How have all the factors above been brought together to estimate a fair value?
  • The assumed bullish price target for Amphastar Pharmaceuticals is $45.0, which is the highest price target estimate amongst analysts. This valuation is based on what can be assumed as the expectations of Amphastar Pharmaceuticals's future earnings growth, profit margins and other risk factors from analysts on the bullish end of the spectrum.
  • However, there is a degree of disagreement amongst analysts, with the most bullish reporting a price target of $45.0, and the most bearish reporting a price target of just $31.0.
  • In order for you to agree with the bullish analysts, you'd need to believe that by 2028, revenues will be $838.2 million, earnings will come to $169.0 million, and it would be trading on a PE ratio of 13.7x, assuming you use a discount rate of 6.2%.
  • Given the current share price of $23.87, the bullish analyst price target of $45.0 is 47.0% higher. Despite analysts expecting the underlying buisness to decline, they seem to believe it's more valuable than what the market thinks.
  • We always encourage you to reach your own conclusions though. So sense check these analyst numbers against your own assumptions and expectations based on your understanding of the business and what you believe is probable.
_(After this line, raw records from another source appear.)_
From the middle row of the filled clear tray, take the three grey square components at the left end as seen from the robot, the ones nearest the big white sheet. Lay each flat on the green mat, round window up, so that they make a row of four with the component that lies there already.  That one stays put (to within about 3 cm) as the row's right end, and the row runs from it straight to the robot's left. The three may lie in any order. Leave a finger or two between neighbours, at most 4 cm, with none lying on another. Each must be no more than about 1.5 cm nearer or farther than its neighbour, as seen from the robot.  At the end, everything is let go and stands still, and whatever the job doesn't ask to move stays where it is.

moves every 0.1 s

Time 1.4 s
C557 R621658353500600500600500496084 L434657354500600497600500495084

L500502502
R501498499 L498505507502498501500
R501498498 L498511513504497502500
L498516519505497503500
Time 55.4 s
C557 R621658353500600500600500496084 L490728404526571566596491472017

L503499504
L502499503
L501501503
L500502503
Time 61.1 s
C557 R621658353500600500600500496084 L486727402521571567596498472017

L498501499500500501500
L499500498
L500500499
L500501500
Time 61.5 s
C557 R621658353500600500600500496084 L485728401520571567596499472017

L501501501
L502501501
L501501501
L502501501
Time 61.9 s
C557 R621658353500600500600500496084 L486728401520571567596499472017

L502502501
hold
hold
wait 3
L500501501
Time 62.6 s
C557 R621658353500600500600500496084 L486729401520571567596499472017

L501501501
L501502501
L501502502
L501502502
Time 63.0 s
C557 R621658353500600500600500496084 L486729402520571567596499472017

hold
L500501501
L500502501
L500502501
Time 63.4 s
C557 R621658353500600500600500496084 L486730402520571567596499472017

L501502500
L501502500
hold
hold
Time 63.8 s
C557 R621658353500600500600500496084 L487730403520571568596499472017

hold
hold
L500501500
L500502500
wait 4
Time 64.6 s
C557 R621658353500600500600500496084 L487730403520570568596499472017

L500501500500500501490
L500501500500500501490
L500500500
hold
How well do narratives help inform your perspective?

Disclaimer

AnalystHighTarget is a tool utilizing a Large Language Model (LLM) that ingests data on consensus price targets, forecasted revenue and earnings figures, as well as the transcripts of earnings calls to produce qualitative analysis. The narratives produced by AnalystHighTarget are general in nature and are based solely on analyst data and publicly-available material published by the respective companies. These scenarios are not indicative of the company's future performance and are exploratory in nature. Simply Wall St has no position in the company(s) mentioned. Simply Wall St may provide the securities issuer or related entities with website advertising services for a fee, on an arm's length basis. These relationships have no impact on the way we conduct our business, the content we host, or how our content is served to users. The price targets and estimates used are consensus data, and do not constitute a recommendation to buy or sell any stock, and they do not take account of your objectives, or your financial situation. Note that AnalystHighTarget's analysis may not factor in the latest price-sensitive company announcements or qualitative material.